Increase brand awareness for a law firm in Wisconsin

STRATEGY

Use YouTube TV and TrueView to get the most reach with our budget.

BUDGET

$100,000

Notes: This campaign is using CPV (cost per view) which is commonly used for YouTube campaigns. Though it is different than CPM it is the same concept.

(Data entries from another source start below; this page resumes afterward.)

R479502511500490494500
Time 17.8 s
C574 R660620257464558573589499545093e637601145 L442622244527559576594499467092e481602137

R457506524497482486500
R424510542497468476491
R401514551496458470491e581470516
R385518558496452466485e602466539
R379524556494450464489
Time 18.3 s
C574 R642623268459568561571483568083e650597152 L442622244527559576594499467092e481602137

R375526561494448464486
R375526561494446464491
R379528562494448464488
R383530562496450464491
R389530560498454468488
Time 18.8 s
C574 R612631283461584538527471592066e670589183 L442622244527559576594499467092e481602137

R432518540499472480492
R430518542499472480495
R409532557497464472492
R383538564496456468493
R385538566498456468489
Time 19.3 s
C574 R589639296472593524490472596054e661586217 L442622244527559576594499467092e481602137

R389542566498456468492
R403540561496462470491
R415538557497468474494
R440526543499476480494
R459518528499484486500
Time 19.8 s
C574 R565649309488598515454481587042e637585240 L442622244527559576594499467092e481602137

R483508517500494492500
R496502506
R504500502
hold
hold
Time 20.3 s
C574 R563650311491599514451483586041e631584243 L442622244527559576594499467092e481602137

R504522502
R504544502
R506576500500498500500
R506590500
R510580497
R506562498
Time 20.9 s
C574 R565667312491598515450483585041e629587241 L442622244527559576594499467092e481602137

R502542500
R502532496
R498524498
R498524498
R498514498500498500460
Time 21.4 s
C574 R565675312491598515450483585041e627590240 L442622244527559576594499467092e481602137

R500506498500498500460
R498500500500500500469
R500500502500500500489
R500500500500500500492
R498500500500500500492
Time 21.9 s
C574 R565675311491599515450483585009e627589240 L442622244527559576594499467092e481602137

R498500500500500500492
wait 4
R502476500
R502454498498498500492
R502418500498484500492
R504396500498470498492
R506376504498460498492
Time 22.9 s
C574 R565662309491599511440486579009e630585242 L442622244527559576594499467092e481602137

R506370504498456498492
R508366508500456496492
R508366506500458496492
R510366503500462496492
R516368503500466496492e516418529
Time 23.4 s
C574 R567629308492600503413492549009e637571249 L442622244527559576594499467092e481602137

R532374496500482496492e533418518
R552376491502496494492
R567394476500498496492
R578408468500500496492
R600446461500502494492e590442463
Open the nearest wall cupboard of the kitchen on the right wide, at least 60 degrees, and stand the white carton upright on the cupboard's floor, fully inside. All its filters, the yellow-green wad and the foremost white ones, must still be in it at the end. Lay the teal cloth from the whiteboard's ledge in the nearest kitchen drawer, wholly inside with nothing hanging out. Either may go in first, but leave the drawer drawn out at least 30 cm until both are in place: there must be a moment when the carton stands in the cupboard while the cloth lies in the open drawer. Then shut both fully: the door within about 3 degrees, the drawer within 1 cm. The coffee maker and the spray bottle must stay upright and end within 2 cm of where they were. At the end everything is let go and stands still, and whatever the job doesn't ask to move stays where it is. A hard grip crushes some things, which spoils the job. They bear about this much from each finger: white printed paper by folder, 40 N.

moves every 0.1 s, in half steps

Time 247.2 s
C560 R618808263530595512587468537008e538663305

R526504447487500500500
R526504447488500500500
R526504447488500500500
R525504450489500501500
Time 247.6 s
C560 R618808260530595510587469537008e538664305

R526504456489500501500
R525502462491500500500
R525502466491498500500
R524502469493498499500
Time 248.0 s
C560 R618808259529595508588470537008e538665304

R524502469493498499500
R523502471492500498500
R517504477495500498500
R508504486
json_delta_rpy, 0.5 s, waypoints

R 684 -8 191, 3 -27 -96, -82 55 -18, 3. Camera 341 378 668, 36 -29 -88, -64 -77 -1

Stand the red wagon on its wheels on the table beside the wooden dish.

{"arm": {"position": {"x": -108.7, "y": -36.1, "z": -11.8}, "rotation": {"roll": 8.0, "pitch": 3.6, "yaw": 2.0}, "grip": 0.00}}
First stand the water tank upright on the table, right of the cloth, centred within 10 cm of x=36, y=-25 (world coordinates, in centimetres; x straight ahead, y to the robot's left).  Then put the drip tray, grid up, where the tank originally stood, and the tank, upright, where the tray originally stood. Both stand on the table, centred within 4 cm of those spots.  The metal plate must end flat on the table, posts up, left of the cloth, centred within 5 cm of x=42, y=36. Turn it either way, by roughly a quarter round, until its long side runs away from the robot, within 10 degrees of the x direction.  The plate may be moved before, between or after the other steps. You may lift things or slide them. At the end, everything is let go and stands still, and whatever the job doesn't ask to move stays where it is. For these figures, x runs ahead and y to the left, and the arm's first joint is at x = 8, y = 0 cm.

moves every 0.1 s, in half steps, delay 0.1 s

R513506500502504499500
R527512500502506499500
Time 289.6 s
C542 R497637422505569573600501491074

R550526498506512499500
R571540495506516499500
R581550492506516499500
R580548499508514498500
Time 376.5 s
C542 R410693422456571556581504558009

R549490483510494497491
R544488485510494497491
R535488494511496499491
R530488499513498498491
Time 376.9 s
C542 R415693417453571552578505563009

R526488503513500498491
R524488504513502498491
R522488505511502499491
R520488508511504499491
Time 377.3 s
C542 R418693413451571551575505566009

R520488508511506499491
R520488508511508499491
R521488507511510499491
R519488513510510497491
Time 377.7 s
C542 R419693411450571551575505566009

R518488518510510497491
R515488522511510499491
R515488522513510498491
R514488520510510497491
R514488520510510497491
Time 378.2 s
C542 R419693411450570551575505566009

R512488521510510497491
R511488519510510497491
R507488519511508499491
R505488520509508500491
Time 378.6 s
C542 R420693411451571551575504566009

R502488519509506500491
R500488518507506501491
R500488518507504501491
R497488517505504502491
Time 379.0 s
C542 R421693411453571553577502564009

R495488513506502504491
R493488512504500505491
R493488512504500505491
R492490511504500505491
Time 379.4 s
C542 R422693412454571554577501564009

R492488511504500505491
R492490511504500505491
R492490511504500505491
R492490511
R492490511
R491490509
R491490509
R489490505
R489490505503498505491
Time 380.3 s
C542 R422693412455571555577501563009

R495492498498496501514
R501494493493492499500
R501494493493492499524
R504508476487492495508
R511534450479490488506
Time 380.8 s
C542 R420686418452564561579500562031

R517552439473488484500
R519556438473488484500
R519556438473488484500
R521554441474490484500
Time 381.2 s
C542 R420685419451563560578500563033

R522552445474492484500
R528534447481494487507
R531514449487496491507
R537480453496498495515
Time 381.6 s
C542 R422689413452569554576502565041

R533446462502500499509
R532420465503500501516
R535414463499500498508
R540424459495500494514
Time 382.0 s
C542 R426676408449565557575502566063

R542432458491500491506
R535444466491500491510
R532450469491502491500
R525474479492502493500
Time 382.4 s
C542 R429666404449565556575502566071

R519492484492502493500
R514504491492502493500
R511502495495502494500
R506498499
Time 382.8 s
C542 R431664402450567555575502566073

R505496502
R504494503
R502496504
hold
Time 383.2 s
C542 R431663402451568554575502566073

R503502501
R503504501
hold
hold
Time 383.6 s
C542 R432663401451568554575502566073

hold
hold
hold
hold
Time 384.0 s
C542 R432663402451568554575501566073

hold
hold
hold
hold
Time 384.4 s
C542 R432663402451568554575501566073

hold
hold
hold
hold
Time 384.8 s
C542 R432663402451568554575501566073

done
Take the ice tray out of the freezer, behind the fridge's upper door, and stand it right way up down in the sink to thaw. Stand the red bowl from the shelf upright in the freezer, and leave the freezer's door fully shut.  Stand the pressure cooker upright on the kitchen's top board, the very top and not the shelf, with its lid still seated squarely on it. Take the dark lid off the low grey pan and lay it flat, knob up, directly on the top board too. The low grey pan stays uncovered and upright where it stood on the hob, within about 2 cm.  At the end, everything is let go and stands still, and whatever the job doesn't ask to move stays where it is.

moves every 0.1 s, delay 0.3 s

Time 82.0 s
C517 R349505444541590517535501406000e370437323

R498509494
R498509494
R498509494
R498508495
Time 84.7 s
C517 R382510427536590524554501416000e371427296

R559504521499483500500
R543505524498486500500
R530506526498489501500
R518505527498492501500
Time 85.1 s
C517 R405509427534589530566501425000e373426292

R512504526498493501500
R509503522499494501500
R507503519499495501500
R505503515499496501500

We used our actual campaign and two theoretical campaigns using actual pricing from local media companies.

Campaign Budget Pricing Model Final Cost Per View Views
Our Campaign $100,000 30% of Ad Spend $0.013 5,384,615
Media Company #1 $100,000 $0.40 CPV (they don’t share with advertiser) 250,000
Media Company #2 $100,000 $0.25CPV (they don’t share with advertiser) 400,000
Campaign Our Campaign Media Company #1 Media Company #2
Budget $100,000 $100,000 $100,000
Pricing Model 30% of Ad Spend $0.25CPV $0.40 CPV
Final Cost Per View $0.013 (they don’t share with advertiser) (they don’t share with advertiser)
Views 5,384,615 250,000 400,000

TAKEAWAY

In order to get the same amount of impressions, with media company #1, the law office would have had to spend $2,153,846 and with media company #2 they would have had to spend $1,346,153.